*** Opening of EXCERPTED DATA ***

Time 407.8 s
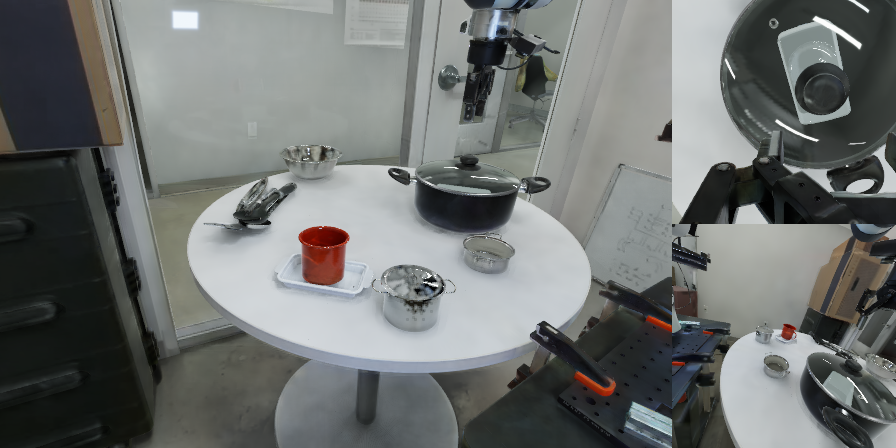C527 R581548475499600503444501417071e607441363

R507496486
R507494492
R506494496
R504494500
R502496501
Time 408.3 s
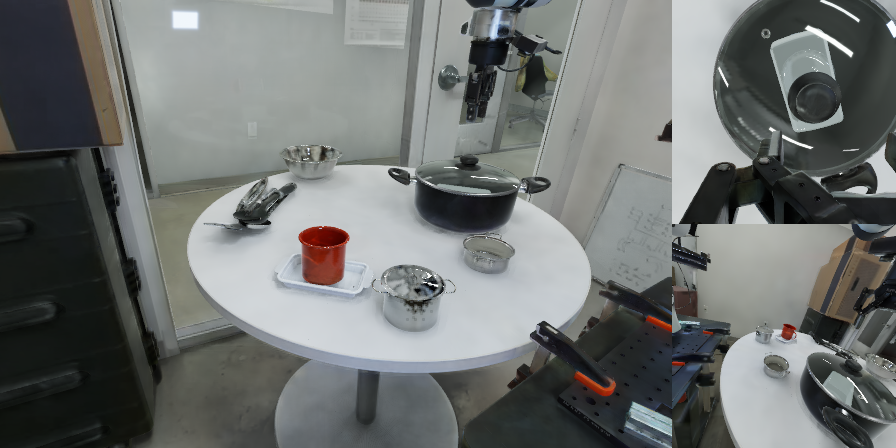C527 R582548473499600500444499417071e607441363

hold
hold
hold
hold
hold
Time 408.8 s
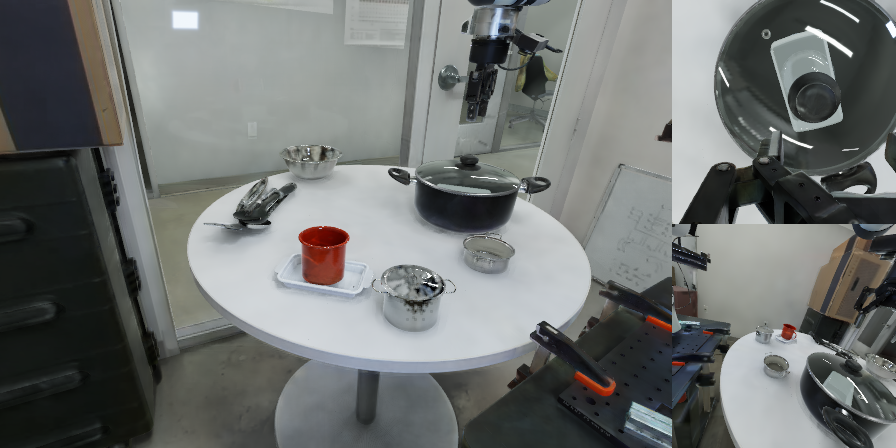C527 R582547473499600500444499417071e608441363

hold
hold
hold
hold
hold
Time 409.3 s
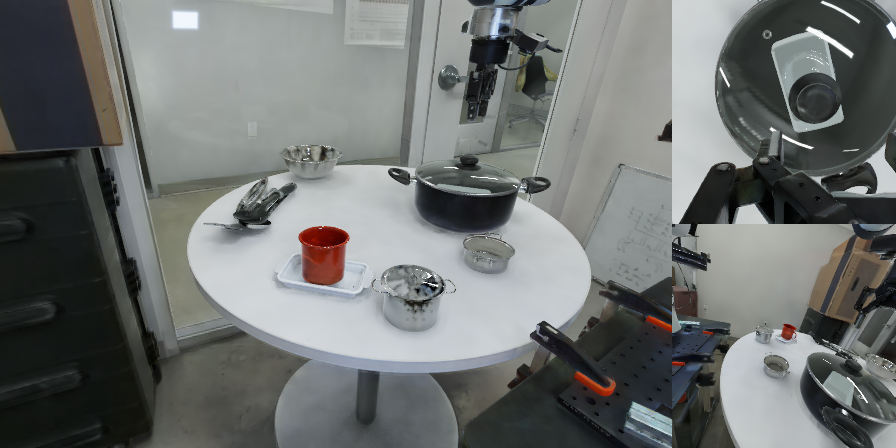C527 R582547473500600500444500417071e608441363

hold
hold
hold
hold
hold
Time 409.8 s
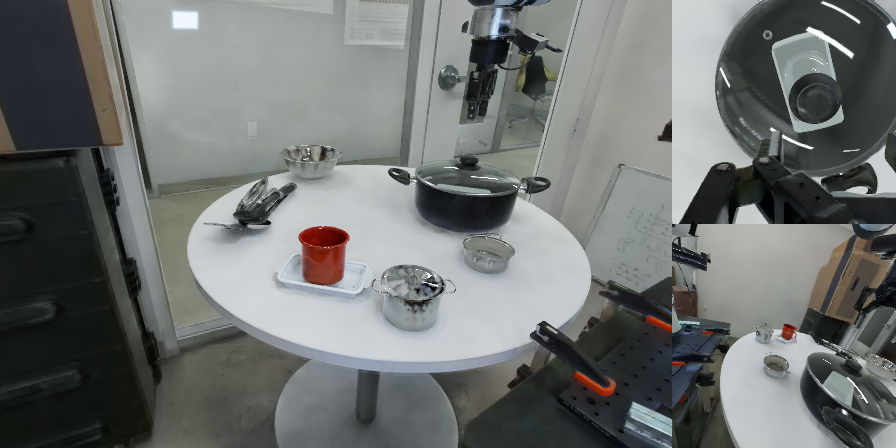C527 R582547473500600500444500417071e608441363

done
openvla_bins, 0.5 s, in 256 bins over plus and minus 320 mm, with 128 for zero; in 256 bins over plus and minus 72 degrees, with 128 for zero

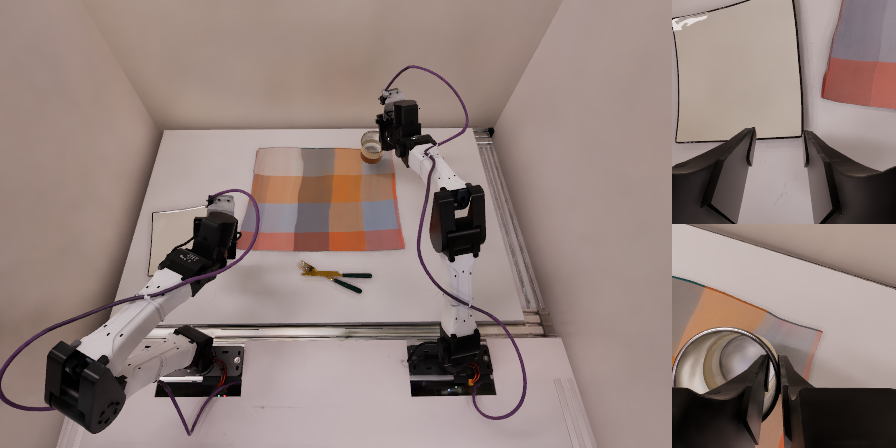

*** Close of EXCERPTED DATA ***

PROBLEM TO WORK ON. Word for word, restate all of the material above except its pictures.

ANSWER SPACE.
Time 407.8 s
C527 R581548475499600503444501417071e607441363

R507496486
R507494492
R506494496
R504494500
R502496501
Time 408.3 s
C527 R582548473499600500444499417071e607441363

hold
hold
hold
hold
hold
Time 408.8 s
C527 R582547473499600500444499417071e608441363

hold
hold
hold
hold
hold
Time 409.3 s
C527 R582547473500600500444500417071e608441363

hold
hold
hold
hold
hold
Time 409.8 s
C527 R582547473500600500444500417071e608441363

done
openvla_bins, 0.5 s, in 256 bins over plus and minus 320 mm, with 128 for zero; in 256 bins over plus and minus 72 degrees, with 128 for zero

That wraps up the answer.